PM and PR forms of cytochrome c oxidase have different spectral properties

Abstract

The reaction between bovine heart cytochrome c oxidase and dioxygen was monitored at room temperature in the visible and Soret regions following photolysis of the mixed-valence CO-bound enzyme. Time-resolved optical absorption difference spectra were collected between 50 ns and 1.7 ms by a gated multichannel analyzer. Singular value decomposition and global exponential fitting resolved three processes with apparent lifetimes of 2.2±0.5, 17±4 and 160±30 μs. The spectra of the intermediates were extracted based on a sequential kinetic mechanism and compared to the corresponding intermediate spectra observed during the reaction of the fully reduced enzyme with dioxygen. The first process is associated with a conformational change at heme a3 upon dissociation of CO from CuB+ and concomitant back-electron transfer from heme a3 to heme a.
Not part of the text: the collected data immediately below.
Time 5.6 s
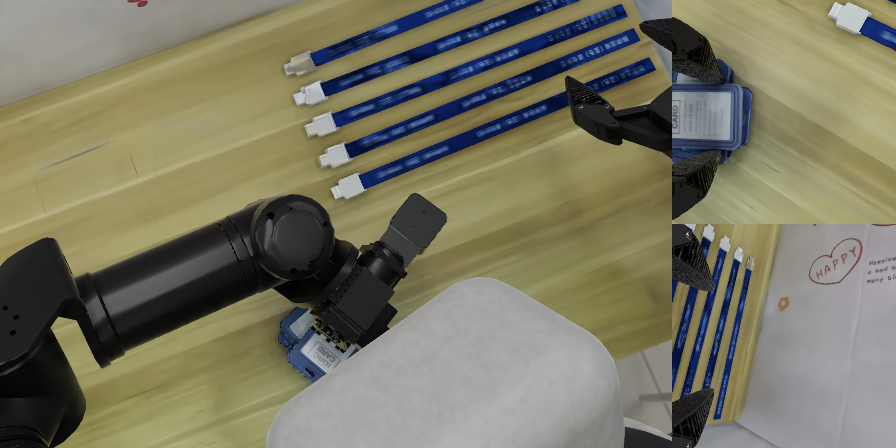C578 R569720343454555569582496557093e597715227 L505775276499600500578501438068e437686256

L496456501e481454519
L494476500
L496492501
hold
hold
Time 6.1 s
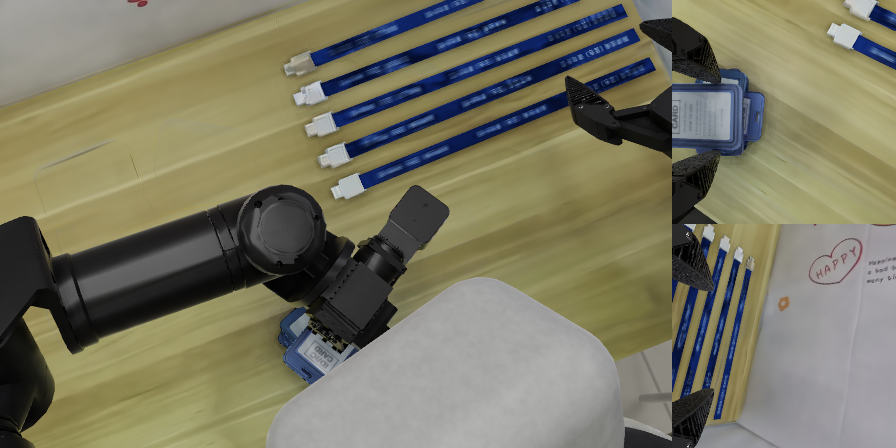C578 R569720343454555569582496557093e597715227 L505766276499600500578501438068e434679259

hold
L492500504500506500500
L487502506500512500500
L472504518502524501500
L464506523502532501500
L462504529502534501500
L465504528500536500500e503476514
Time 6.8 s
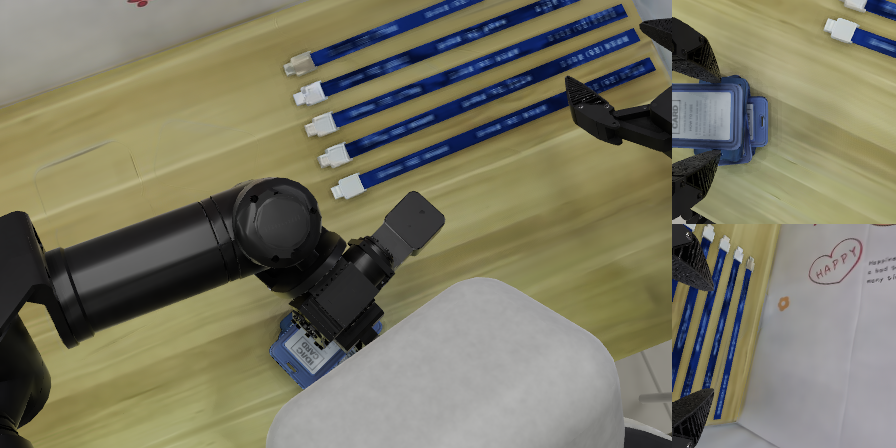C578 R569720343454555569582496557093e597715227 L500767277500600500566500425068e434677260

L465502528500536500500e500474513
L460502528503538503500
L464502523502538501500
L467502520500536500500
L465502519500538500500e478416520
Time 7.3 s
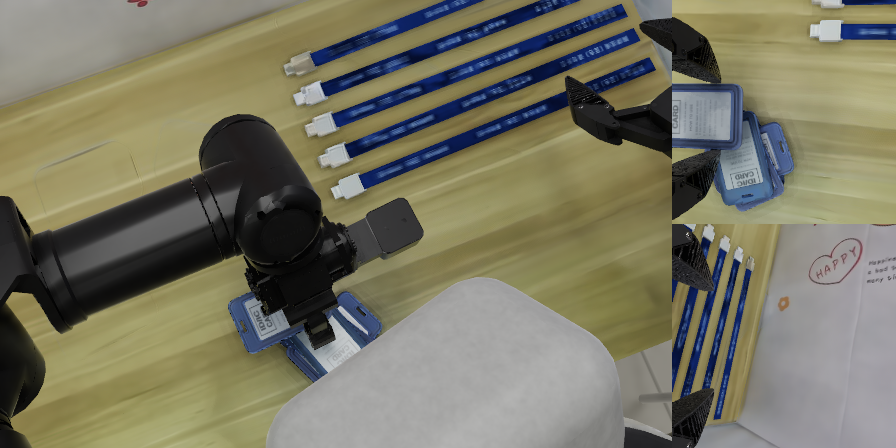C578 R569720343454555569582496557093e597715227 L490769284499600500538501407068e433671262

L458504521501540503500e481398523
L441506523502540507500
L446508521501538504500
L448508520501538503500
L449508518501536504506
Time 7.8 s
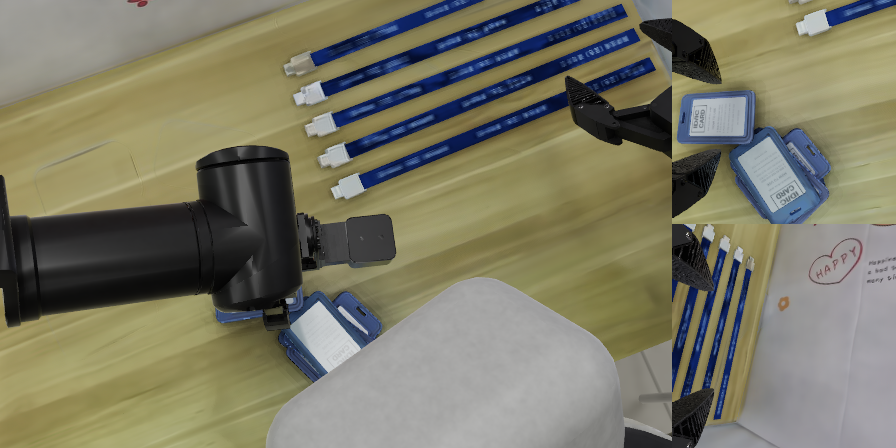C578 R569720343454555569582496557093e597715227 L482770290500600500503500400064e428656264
This is followed by O2 binding to heme a3 forming compound A (AM), with a spectrum identical to that observed upon O2 binding to heme a3 in the fully reduced enzyme (AR). Intermediate AM decays into PM, the spectrum of which is equivalent to that of the 607 nm form, generated upon addition of H2O2 to the oxidized enzyme at alkaline pH values (PH). However, the spectrum of PM is significantly different from the corresponding intermediate observed upon the reaction of dioxygen with the fully reduced enzyme (PR). The spectral differences between PM and PR may arise from the different number of redox equivalents at the binuclear site, with a tyrosine radical in the PM state, and tyrosine or tyrosinate in PR, or may be the consequence of a more complex reaction mechanism in the case of the fully reduced enzyme.